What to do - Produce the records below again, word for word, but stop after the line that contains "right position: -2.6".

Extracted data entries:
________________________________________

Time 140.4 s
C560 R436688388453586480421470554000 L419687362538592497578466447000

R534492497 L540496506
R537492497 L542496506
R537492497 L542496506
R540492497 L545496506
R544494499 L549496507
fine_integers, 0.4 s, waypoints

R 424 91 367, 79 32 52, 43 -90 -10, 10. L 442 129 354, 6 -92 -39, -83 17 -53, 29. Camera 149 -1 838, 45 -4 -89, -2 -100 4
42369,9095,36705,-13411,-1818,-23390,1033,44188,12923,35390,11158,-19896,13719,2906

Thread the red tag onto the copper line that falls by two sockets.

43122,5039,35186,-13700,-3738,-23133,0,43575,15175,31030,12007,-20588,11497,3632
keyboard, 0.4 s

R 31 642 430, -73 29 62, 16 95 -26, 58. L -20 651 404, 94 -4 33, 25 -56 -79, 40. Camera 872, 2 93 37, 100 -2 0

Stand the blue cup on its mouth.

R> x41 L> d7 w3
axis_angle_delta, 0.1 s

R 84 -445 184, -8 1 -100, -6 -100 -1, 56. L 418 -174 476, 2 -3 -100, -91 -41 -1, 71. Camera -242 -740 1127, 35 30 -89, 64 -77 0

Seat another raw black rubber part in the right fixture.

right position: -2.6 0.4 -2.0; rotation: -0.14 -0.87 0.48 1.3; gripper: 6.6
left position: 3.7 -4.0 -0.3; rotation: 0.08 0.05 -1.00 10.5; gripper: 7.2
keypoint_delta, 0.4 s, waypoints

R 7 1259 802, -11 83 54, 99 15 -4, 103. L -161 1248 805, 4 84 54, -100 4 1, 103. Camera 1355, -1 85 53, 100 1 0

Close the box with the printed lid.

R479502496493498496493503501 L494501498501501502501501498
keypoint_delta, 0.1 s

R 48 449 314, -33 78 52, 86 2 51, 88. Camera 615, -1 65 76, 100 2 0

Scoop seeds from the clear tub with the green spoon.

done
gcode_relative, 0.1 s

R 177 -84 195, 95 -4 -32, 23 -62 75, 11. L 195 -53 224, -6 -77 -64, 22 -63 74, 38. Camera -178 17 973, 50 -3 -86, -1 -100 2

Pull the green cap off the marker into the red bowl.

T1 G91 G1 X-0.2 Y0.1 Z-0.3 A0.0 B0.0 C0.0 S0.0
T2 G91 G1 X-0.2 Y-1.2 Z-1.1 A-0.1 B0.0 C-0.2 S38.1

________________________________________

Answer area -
Time 140.4 s
C560 R436688388453586480421470554000 L419687362538592497578466447000

R534492497 L540496506
R537492497 L542496506
R537492497 L542496506
R540492497 L545496506
R544494499 L549496507
fine_integers, 0.4 s, waypoints

R 424 91 367, 79 32 52, 43 -90 -10, 10. L 442 129 354, 6 -92 -39, -83 17 -53, 29. Camera 149 -1 838, 45 -4 -89, -2 -100 4
42369,9095,36705,-13411,-1818,-23390,1033,44188,12923,35390,11158,-19896,13719,2906

Thread the red tag onto the copper line that falls by two sockets.

43122,5039,35186,-13700,-3738,-23133,0,43575,15175,31030,12007,-20588,11497,3632
keyboard, 0.4 s

R 31 642 430, -73 29 62, 16 95 -26, 58. L -20 651 404, 94 -4 33, 25 -56 -79, 40. Camera 872, 2 93 37, 100 -2 0

Stand the blue cup on its mouth.

R> x41 L> d7 w3
axis_angle_delta, 0.1 s

R 84 -445 184, -8 1 -100, -6 -100 -1, 56. L 418 -174 476, 2 -3 -100, -91 -41 -1, 71. Camera -242 -740 1127, 35 30 -89, 64 -77 0

Seat another raw black rubber part in the right fixture.

right position: -2.6 0.4 -2.0; rotation: -0.14 -0.87 0.48 1.3; gripper: 6.6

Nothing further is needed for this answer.